Since I was a child I didn't understand why I could pick up others feelings, emotions & thoughts. I struggled to differentiate my own shiz vs. others emotionals. I know T.V. glamourises this ability but sometimes it's just a brain f**k. Pardon my French, but that's just what it feels like.
As a young teen to young adult I kept a small circle of friends, literally a handful. As a teen, I could tolerate being around people that where happy and had high self esteem vs. depressed and angry people who weren't happy with who they where. And let me tell you, being around angry people is the worst. It repelled me, it was such an uncomfortable feeling, that it made me feel sick. Sadness is another emotion that's difficult to deal with as an empath. Specifically, if you don't yet know who you are, it can be brutal to distinguish if it's your own emotion or someone else's. Teen years are already a difficult time for most. Imagine trying to figure out who you are & picking up on your best friends ideas and emotions and wondering later WTF is wrong with me. I had lots of those moments growing up, but I know even people who aren't empathic feel this way. So, I've labeled these memories and brief bipolar type moments as simply good times in my memory bank. 😉
As an adult I'm learning to appreciate this gift and learn how to control it. It has made me more compassionate for others. It has also made me more compassionate with people that may seem crazy, odd or just different. It's still not as glamorous as T.V. plays it out to be but it's a gift that makes you more aware of your own feelings and shiz.

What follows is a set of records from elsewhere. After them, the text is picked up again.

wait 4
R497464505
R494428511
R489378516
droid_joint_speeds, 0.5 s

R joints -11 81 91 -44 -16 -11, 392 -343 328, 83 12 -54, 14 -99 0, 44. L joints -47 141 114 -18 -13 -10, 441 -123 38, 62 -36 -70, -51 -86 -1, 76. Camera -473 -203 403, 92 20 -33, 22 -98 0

Being empathic may be a roller coaster of emotions, and others junky feelings but it's an amazing gift that many don't embrace. There is no Hogwarts School of Witchcraft and Wizardry, so empathy may be difficult to understand. Specially since all these mental diagnosis and western medical practices pretty much opose to having extraordinary senses like empathy. Far from the truth in most cases, people naturally label themself as schizophrenic, or bipolar.
Fortunately, the new age movement is happening and spirituality is being explored more. Scientist are starting to explore these gifts, and more people are identifying themselves as an empath. As a mother to two lovely sensitive children, I encourage them to be who they are. I teach them to love themselves and to embrace not being different but extraordinary. If you identify with being an empath, there is nothing wrong with you! You are extraordinary! Explore your gift and have fun getting to know your authentic self. Look for groups online or in person that are new age or open to spirituality. Search meet up groups near your city and explore this gift, you'd be surprised of how many can relate to what you're experiencing!